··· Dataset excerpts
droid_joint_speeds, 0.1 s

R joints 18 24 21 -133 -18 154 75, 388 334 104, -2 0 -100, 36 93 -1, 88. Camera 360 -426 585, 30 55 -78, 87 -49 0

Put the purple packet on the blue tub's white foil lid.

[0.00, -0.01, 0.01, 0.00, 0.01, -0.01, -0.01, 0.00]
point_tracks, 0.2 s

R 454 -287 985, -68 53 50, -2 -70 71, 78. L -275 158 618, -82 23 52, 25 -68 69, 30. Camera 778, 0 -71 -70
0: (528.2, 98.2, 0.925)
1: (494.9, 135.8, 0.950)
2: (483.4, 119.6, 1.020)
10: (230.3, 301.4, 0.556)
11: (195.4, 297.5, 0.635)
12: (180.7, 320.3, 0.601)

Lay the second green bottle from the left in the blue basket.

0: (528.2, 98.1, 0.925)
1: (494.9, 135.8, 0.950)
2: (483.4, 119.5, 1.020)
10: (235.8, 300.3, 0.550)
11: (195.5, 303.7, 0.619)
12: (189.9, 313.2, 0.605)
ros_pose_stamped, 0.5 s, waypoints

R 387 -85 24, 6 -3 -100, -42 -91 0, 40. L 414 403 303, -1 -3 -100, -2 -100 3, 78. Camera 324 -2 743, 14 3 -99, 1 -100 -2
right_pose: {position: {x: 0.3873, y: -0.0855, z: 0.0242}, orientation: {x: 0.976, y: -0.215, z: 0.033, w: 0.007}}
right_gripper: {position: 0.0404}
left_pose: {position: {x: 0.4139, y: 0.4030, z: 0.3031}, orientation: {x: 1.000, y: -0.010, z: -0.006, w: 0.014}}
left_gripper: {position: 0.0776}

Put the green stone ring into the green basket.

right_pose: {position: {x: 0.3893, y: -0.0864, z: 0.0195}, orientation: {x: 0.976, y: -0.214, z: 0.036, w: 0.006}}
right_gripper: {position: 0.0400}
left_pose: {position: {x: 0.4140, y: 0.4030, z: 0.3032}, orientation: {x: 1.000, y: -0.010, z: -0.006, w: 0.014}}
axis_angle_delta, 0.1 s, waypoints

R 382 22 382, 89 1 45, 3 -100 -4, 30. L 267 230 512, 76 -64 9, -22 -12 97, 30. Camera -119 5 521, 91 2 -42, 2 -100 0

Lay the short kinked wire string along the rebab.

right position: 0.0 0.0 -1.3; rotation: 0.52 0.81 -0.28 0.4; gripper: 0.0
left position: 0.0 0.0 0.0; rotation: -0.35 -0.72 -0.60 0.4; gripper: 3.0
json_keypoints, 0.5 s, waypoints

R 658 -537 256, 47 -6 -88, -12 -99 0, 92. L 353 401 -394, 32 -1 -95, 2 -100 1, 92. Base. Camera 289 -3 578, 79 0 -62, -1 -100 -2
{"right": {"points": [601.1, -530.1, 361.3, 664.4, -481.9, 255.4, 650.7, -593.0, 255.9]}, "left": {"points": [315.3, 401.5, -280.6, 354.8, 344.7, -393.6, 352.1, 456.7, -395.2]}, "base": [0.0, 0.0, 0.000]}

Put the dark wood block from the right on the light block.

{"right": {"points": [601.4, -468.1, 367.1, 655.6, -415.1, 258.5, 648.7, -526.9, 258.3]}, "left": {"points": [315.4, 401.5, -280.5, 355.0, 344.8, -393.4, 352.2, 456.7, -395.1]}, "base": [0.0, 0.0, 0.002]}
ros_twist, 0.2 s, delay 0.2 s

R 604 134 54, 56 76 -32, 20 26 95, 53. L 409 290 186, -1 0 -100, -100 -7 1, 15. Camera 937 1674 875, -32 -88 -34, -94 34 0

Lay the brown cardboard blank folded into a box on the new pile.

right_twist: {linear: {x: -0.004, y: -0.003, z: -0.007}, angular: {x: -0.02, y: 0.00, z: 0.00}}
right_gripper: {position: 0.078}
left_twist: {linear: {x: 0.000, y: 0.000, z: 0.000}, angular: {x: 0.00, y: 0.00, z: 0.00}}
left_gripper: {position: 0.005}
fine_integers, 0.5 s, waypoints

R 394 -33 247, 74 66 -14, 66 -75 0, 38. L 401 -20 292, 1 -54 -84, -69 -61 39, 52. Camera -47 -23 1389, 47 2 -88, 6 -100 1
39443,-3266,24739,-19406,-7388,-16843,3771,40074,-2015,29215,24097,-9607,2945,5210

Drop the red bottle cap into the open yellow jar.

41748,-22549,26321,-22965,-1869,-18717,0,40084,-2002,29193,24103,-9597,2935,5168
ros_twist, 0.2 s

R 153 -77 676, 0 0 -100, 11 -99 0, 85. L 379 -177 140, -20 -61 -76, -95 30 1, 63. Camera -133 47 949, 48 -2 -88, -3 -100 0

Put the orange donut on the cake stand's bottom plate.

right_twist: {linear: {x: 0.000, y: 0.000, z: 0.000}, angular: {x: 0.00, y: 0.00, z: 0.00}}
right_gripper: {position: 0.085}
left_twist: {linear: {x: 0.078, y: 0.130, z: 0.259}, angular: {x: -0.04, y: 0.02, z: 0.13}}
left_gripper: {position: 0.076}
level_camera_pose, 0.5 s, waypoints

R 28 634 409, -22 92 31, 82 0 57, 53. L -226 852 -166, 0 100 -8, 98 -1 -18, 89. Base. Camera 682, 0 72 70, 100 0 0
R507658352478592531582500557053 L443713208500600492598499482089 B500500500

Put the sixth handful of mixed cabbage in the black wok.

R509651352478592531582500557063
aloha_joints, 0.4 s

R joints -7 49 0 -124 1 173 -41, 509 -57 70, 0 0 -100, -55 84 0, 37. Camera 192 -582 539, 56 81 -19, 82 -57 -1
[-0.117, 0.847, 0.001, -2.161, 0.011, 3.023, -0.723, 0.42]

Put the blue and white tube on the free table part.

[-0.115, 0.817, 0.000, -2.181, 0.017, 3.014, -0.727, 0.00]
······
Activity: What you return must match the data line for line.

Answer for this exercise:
droid_joint_speeds, 0.1 s

R joints 18 24 21 -133 -18 154 75, 388 334 104, -2 0 -100, 36 93 -1, 88. Camera 360 -426 585, 30 55 -78, 87 -49 0

Put the purple packet on the blue tub's white foil lid.

[0.00, -0.01, 0.01, 0.00, 0.01, -0.01, -0.01, 0.00]
point_tracks, 0.2 s

R 454 -287 985, -68 53 50, -2 -70 71, 78. L -275 158 618, -82 23 52, 25 -68 69, 30. Camera 778, 0 -71 -70
0: (528.2, 98.2, 0.925)
1: (494.9, 135.8, 0.950)
2: (483.4, 119.6, 1.020)
10: (230.3, 301.4, 0.556)
11: (195.4, 297.5, 0.635)
12: (180.7, 320.3, 0.601)

Lay the second green bottle from the left in the blue basket.

0: (528.2, 98.1, 0.925)
1: (494.9, 135.8, 0.950)
2: (483.4, 119.5, 1.020)
10: (235.8, 300.3, 0.550)
11: (195.5, 303.7, 0.619)
12: (189.9, 313.2, 0.605)
ros_pose_stamped, 0.5 s, waypoints

R 387 -85 24, 6 -3 -100, -42 -91 0, 40. L 414 403 303, -1 -3 -100, -2 -100 3, 78. Camera 324 -2 743, 14 3 -99, 1 -100 -2
right_pose: {position: {x: 0.3873, y: -0.0855, z: 0.0242}, orientation: {x: 0.976, y: -0.215, z: 0.033, w: 0.007}}
right_gripper: {position: 0.0404}
left_pose: {position: {x: 0.4139, y: 0.4030, z: 0.3031}, orientation: {x: 1.000, y: -0.010, z: -0.006, w: 0.014}}
left_gripper: {position: 0.0776}

Put the green stone ring into the green basket.

right_pose: {position: {x: 0.3893, y: -0.0864, z: 0.0195}, orientation: {x: 0.976, y: -0.214, z: 0.036, w: 0.006}}
right_gripper: {position: 0.0400}
left_pose: {position: {x: 0.4140, y: 0.4030, z: 0.3032}, orientation: {x: 1.000, y: -0.010, z: -0.006, w: 0.014}}
axis_angle_delta, 0.1 s, waypoints

R 382 22 382, 89 1 45, 3 -100 -4, 30. L 267 230 512, 76 -64 9, -22 -12 97, 30. Camera -119 5 521, 91 2 -42, 2 -100 0

Lay the short kinked wire string along the rebab.

right position: 0.0 0.0 -1.3; rotation: 0.52 0.81 -0.28 0.4; gripper: 0.0
left position: 0.0 0.0 0.0; rotation: -0.35 -0.72 -0.60 0.4; gripper: 3.0
json_keypoints, 0.5 s, waypoints

R 658 -537 256, 47 -6 -88, -12 -99 0, 92. L 353 401 -394, 32 -1 -95, 2 -100 1, 92. Base. Camera 289 -3 578, 79 0 -62, -1 -100 -2
{"right": {"points": [601.1, -530.1, 361.3, 664.4, -481.9, 255.4, 650.7, -593.0, 255.9]}, "left": {"points": [315.3, 401.5, -280.6, 354.8, 344.7, -393.6, 352.1, 456.7, -395.2]}, "base": [0.0, 0.0, 0.000]}

Put the dark wood block from the right on the light block.

{"right": {"points": [601.4, -468.1, 367.1, 655.6, -415.1, 258.5, 648.7, -526.9, 258.3]}, "left": {"points": [315.4, 401.5, -280.5, 355.0, 344.8, -393.4, 352.2, 456.7, -395.1]}, "base": [0.0, 0.0, 0.002]}
ros_twist, 0.2 s, delay 0.2 s

R 604 134 54, 56 76 -32, 20 26 95, 53. L 409 290 186, -1 0 -100, -100 -7 1, 15. Camera 937 1674 875, -32 -88 -34, -94 34 0

Lay the brown cardboard blank folded into a box on the new pile.

right_twist: {linear: {x: -0.004, y: -0.003, z: -0.007}, angular: {x: -0.02, y: 0.00, z: 0.00}}
right_gripper: {position: 0.078}
left_twist: {linear: {x: 0.000, y: 0.000, z: 0.000}, angular: {x: 0.00, y: 0.00, z: 0.00}}
left_gripper: {position: 0.005}
fine_integers, 0.5 s, waypoints

R 394 -33 247, 74 66 -14, 66 -75 0, 38. L 401 -20 292, 1 -54 -84, -69 -61 39, 52. Camera -47 -23 1389, 47 2 -88, 6 -100 1
39443,-3266,24739,-19406,-7388,-16843,3771,40074,-2015,29215,24097,-9607,2945,5210

Drop the red bottle cap into the open yellow jar.

41748,-22549,26321,-22965,-1869,-18717,0,40084,-2002,29193,24103,-9597,2935,5168
ros_twist, 0.2 s

R 153 -77 676, 0 0 -100, 11 -99 0, 85. L 379 -177 140, -20 -61 -76, -95 30 1, 63. Camera -133 47 949, 48 -2 -88, -3 -100 0

Put the orange donut on the cake stand's bottom plate.

right_twist: {linear: {x: 0.000, y: 0.000, z: 0.000}, angular: {x: 0.00, y: 0.00, z: 0.00}}
right_gripper: {position: 0.085}
left_twist: {linear: {x: 0.078, y: 0.130, z: 0.259}, angular: {x: -0.04, y: 0.02, z: 0.13}}
left_gripper: {position: 0.076}
level_camera_pose, 0.5 s, waypoints

R 28 634 409, -22 92 31, 82 0 57, 53. L -226 852 -166, 0 100 -8, 98 -1 -18, 89. Base. Camera 682, 0 72 70, 100 0 0
R507658352478592531582500557053 L443713208500600492598499482089 B500500500

Put the sixth handful of mixed cabbage in the black wok.

R509651352478592531582500557063
aloha_joints, 0.4 s

R joints -7 49 0 -124 1 173 -41, 509 -57 70, 0 0 -100, -55 84 0, 37. Camera 192 -582 539, 56 81 -19, 82 -57 -1
[-0.117, 0.847, 0.001, -2.161, 0.011, 3.023, -0.723, 0.42]

Put the blue and white tube on the free table part.

[-0.115, 0.817, 0.000, -2.181, 0.017, 3.014, -0.727, 0.00]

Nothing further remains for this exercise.